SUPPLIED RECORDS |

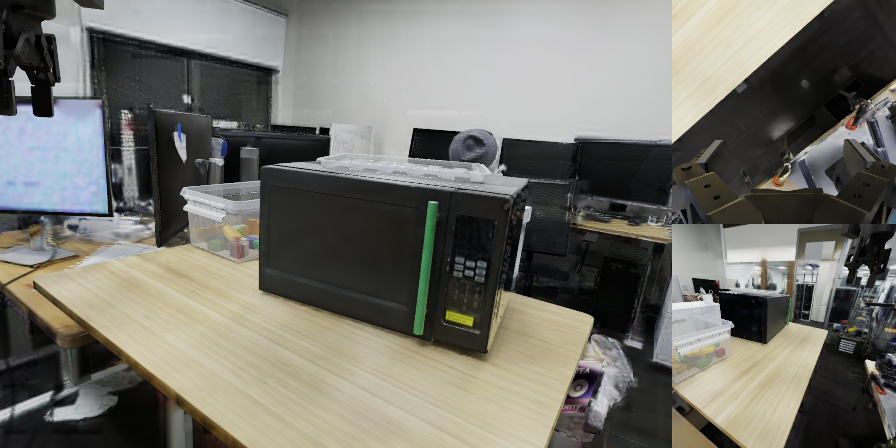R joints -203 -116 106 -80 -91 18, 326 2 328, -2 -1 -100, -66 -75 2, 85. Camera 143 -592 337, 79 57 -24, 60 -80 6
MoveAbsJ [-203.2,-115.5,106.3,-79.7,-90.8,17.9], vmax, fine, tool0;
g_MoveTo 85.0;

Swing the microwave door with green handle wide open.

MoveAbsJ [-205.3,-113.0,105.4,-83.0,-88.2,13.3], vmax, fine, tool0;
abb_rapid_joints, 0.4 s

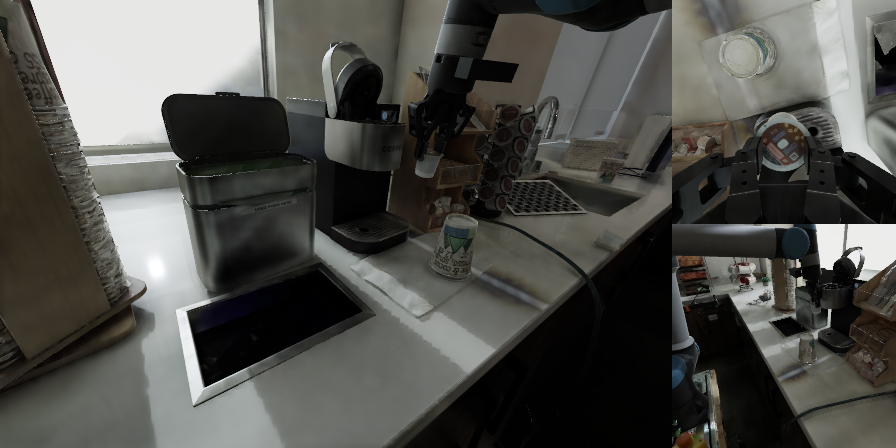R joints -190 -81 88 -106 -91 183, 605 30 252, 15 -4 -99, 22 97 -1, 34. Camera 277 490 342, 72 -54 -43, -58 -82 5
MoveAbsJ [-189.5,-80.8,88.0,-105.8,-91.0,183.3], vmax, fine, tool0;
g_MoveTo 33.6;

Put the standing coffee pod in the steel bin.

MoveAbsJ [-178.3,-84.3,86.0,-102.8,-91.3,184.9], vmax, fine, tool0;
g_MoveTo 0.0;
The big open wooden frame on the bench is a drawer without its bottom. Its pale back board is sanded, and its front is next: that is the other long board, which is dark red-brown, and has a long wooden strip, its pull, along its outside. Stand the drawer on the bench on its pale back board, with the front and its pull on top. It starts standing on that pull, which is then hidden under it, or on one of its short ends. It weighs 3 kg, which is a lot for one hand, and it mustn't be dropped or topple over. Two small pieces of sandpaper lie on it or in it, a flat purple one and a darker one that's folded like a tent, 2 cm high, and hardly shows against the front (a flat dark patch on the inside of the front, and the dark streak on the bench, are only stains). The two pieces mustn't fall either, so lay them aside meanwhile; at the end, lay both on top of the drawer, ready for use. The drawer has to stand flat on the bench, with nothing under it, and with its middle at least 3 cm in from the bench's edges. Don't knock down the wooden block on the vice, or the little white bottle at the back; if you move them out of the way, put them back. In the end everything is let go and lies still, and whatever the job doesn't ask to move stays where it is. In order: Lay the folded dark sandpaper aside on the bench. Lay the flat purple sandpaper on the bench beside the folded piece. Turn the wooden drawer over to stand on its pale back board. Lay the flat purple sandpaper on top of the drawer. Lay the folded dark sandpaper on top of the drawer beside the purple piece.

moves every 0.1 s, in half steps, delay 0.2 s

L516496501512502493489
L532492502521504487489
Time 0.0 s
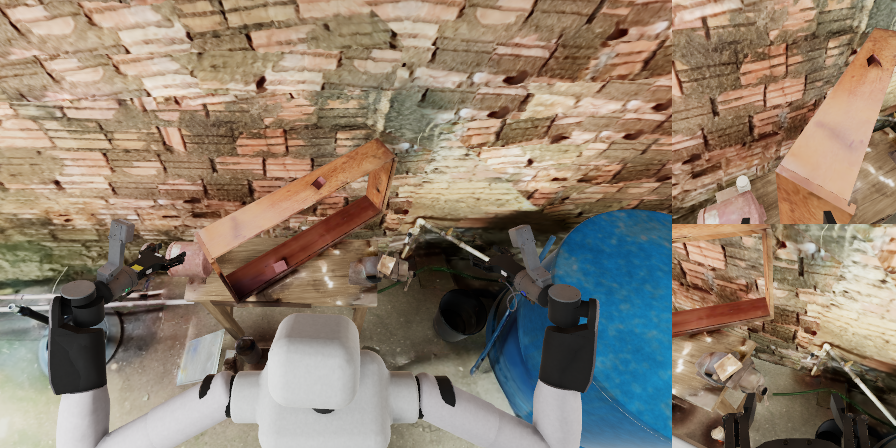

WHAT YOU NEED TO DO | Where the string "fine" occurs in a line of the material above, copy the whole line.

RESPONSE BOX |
MoveAbsJ [-203.2,-115.5,106.3,-79.7,-90.8,17.9], vmax, fine, tool0;
MoveAbsJ [-205.3,-113.0,105.4,-83.0,-88.2,13.3], vmax, fine, tool0;
MoveAbsJ [-189.5,-80.8,88.0,-105.8,-91.0,183.3], vmax, fine, tool0;
MoveAbsJ [-178.3,-84.3,86.0,-102.8,-91.3,184.9], vmax, fine, tool0;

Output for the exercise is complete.